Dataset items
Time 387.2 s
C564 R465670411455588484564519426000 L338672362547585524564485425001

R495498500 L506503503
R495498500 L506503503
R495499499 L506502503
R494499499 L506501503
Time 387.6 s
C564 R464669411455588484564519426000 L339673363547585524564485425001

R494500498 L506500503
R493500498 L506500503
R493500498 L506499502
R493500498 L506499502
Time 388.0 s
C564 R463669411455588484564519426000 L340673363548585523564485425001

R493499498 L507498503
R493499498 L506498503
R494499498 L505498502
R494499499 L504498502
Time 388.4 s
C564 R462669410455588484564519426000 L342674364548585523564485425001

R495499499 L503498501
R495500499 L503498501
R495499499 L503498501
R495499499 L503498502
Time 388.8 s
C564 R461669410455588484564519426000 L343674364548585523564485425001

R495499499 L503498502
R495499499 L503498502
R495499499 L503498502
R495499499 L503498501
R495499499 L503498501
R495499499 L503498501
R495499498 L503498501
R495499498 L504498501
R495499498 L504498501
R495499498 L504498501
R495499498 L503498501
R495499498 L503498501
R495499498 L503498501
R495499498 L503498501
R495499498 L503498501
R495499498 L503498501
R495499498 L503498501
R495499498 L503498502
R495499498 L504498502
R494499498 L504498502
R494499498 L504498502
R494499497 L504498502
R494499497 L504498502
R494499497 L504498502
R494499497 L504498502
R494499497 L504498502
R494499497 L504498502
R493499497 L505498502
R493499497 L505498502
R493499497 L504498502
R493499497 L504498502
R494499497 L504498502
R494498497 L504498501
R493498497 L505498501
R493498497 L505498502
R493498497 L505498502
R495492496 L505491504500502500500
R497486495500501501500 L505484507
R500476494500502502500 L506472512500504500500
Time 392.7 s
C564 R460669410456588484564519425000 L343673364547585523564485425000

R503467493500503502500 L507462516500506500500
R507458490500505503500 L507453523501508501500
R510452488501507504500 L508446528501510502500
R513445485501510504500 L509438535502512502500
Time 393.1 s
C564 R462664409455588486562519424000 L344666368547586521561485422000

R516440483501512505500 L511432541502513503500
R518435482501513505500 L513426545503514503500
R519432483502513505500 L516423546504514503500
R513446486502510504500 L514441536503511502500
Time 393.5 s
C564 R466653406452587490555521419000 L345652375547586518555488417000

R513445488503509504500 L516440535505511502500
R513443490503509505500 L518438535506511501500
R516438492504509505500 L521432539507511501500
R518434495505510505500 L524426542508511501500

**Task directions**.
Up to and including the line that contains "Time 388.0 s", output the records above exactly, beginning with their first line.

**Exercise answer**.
Time 387.2 s
C564 R465670411455588484564519426000 L338672362547585524564485425001

R495498500 L506503503
R495498500 L506503503
R495499499 L506502503
R494499499 L506501503
Time 387.6 s
C564 R464669411455588484564519426000 L339673363547585524564485425001

R494500498 L506500503
R493500498 L506500503
R493500498 L506499502
R493500498 L506499502
Time 388.0 s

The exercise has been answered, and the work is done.